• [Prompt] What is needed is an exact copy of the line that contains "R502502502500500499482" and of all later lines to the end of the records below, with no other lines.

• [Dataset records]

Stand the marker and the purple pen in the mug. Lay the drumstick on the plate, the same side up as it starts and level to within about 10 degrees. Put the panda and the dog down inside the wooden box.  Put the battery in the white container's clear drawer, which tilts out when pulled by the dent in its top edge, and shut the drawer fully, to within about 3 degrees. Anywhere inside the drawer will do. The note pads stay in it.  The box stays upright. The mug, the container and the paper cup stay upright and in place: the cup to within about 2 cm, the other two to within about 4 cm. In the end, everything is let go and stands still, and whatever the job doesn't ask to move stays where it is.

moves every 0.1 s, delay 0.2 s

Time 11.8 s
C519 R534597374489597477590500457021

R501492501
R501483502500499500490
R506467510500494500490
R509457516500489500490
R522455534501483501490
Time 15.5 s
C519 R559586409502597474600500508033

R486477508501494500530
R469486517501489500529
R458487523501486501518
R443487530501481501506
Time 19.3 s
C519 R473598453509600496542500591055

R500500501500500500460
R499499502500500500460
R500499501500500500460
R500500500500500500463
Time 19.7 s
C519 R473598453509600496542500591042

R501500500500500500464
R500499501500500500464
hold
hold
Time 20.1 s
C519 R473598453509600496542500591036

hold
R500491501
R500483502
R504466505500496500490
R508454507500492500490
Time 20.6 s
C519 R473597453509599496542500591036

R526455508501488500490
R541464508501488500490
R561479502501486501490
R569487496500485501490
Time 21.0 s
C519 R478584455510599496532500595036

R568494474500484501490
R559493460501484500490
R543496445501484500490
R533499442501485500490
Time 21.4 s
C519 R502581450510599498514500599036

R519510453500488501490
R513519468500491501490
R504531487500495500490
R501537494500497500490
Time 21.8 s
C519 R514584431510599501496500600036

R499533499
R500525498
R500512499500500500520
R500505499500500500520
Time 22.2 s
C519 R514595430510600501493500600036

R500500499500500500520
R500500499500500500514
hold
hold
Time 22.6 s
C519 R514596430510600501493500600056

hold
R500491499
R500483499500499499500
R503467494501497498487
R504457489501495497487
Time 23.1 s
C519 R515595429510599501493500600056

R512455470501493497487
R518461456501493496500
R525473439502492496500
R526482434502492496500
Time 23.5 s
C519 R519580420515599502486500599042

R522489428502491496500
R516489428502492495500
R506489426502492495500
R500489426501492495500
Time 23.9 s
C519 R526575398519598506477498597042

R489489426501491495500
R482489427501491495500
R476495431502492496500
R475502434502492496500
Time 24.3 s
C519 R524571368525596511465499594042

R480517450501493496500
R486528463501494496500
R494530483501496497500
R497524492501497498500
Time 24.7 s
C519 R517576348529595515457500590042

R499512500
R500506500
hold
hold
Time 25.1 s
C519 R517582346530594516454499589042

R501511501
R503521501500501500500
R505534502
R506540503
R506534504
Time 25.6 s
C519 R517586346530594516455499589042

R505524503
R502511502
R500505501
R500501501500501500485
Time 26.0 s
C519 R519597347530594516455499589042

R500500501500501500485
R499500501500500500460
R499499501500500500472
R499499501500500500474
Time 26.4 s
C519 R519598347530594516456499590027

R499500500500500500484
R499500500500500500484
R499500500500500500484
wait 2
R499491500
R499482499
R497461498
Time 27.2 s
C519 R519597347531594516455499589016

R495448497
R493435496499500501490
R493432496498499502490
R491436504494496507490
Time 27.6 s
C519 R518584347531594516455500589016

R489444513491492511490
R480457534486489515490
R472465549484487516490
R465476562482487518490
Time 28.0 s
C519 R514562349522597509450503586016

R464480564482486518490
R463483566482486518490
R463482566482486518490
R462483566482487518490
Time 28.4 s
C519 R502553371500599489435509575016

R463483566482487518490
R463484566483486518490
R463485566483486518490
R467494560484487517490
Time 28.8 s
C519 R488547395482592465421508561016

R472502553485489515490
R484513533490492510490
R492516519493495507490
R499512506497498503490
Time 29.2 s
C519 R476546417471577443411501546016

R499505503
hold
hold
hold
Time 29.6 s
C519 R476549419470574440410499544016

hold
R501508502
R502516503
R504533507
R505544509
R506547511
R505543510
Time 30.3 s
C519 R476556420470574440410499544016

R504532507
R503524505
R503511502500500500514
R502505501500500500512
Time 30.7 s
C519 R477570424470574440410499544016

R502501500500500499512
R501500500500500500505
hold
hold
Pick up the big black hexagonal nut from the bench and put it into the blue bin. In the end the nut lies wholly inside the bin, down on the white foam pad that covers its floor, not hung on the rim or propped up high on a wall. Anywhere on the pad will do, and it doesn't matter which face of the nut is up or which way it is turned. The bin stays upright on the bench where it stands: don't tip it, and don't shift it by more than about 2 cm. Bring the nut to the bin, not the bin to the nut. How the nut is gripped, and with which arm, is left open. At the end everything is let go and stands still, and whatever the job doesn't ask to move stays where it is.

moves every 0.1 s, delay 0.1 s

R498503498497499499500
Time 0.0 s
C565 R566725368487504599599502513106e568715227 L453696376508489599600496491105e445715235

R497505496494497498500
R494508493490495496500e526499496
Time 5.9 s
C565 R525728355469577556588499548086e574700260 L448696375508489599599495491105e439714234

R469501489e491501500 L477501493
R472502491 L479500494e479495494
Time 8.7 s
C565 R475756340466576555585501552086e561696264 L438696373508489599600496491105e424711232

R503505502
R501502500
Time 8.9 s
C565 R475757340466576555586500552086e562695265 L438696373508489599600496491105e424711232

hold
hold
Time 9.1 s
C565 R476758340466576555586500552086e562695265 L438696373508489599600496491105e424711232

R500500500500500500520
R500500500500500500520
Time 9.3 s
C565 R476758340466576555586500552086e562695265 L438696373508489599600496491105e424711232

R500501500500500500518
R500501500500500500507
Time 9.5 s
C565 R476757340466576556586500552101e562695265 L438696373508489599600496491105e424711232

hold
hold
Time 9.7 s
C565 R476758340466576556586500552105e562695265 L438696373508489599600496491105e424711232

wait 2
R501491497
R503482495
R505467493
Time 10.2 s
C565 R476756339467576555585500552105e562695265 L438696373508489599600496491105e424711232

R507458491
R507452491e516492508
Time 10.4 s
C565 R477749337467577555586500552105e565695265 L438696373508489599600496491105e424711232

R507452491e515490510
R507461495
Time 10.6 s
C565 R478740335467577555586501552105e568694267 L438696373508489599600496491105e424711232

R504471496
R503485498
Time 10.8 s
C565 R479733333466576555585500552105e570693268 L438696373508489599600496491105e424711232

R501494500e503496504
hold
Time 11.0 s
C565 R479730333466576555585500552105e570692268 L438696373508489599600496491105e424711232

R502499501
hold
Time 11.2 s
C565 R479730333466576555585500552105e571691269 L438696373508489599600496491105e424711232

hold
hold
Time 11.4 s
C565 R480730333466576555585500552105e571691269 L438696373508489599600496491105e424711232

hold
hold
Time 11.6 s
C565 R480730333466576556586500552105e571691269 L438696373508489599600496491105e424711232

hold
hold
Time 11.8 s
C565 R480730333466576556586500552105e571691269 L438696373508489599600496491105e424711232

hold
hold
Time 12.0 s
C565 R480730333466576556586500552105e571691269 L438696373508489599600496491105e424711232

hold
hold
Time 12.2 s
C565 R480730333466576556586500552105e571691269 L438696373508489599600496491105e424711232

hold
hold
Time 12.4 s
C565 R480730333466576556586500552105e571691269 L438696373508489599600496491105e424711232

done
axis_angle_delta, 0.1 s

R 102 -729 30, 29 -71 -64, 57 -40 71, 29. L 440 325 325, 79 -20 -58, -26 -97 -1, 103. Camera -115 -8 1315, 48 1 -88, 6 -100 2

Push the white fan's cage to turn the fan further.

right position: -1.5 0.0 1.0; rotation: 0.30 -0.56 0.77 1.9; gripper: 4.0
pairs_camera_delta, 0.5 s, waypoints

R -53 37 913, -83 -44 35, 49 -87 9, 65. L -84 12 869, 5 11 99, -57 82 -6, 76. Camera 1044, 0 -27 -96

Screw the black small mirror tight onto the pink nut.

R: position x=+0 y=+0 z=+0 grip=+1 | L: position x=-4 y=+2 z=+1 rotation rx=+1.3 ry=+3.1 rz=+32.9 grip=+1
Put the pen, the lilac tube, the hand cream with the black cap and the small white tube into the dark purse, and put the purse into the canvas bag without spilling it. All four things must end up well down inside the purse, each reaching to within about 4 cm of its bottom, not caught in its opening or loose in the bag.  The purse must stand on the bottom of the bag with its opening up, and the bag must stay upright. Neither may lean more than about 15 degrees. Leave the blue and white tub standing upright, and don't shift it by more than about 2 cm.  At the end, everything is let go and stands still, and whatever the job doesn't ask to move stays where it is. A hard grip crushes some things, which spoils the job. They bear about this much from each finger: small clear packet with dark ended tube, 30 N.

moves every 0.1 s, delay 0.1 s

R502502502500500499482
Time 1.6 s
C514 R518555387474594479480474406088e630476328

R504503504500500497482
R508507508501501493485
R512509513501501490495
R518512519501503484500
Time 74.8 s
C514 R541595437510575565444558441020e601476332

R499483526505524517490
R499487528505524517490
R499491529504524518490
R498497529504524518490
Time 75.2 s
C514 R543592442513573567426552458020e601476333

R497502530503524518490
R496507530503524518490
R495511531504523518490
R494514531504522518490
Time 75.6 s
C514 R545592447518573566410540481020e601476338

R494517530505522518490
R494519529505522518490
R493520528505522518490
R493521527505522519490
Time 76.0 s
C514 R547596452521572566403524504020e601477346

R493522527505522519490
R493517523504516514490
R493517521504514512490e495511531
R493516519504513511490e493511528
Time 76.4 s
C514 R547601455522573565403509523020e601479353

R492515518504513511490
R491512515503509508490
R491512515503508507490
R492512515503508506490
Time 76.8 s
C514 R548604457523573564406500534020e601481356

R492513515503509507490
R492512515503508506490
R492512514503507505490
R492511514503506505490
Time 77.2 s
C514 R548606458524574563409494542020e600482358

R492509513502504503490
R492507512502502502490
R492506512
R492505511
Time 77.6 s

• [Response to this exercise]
R502502502500500499482
Time 1.6 s
C514 R518555387474594479480474406088e630476328

R504503504500500497482
R508507508501501493485
R512509513501501490495
R518512519501503484500
Time 74.8 s
C514 R541595437510575565444558441020e601476332

R499483526505524517490
R499487528505524517490
R499491529504524518490
R498497529504524518490
Time 75.2 s
C514 R543592442513573567426552458020e601476333

R497502530503524518490
R496507530503524518490
R495511531504523518490
R494514531504522518490
Time 75.6 s
C514 R545592447518573566410540481020e601476338

R494517530505522518490
R494519529505522518490
R493520528505522518490
R493521527505522519490
Time 76.0 s
C514 R547596452521572566403524504020e601477346

R493522527505522519490
R493517523504516514490
R493517521504514512490e495511531
R493516519504513511490e493511528
Time 76.4 s
C514 R547601455522573565403509523020e601479353

R492515518504513511490
R491512515503509508490
R491512515503508507490
R492512515503508506490
Time 76.8 s
C514 R548604457523573564406500534020e601481356

R492513515503509507490
R492512515503508506490
R492512514503507505490
R492511514503506505490
Time 77.2 s
C514 R548606458524574563409494542020e600482358

R492509513502504503490
R492507512502502502490
R492506512
R492505511
Time 77.6 s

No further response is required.